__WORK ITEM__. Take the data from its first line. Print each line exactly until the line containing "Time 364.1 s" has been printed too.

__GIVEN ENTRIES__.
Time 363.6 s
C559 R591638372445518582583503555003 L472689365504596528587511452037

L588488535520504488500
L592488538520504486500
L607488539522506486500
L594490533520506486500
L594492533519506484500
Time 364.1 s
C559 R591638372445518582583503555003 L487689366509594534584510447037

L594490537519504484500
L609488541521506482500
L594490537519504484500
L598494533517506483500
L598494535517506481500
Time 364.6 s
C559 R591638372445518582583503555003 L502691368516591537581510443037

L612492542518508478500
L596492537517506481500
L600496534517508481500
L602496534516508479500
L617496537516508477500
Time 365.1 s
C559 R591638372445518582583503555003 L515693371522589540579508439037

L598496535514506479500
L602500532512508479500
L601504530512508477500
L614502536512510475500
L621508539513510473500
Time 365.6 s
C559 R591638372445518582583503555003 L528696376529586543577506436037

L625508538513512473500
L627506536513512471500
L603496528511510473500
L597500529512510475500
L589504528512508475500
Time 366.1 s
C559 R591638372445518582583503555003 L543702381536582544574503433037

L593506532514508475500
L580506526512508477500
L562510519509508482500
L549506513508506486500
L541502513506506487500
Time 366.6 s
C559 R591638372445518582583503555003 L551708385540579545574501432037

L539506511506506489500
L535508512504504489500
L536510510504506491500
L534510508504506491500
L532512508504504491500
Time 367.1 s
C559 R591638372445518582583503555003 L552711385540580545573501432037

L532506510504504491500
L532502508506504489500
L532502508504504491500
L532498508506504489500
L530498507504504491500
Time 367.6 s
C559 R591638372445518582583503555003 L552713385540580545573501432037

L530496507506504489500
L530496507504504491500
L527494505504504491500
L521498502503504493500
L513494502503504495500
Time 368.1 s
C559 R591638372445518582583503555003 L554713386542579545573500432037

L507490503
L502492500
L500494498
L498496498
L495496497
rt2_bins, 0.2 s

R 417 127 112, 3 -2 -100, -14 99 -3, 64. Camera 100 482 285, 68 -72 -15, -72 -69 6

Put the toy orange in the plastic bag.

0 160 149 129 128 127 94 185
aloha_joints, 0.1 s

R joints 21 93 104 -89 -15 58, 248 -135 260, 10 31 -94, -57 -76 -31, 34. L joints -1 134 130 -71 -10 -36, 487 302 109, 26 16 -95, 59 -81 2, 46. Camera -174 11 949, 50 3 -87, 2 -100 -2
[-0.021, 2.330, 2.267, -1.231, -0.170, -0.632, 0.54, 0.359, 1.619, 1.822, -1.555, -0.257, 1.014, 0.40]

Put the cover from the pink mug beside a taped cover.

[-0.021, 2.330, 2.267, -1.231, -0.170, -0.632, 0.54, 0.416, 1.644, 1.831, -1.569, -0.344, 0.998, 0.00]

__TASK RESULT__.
Time 363.6 s
C559 R591638372445518582583503555003 L472689365504596528587511452037

L588488535520504488500
L592488538520504486500
L607488539522506486500
L594490533520506486500
L594492533519506484500
Time 364.1 s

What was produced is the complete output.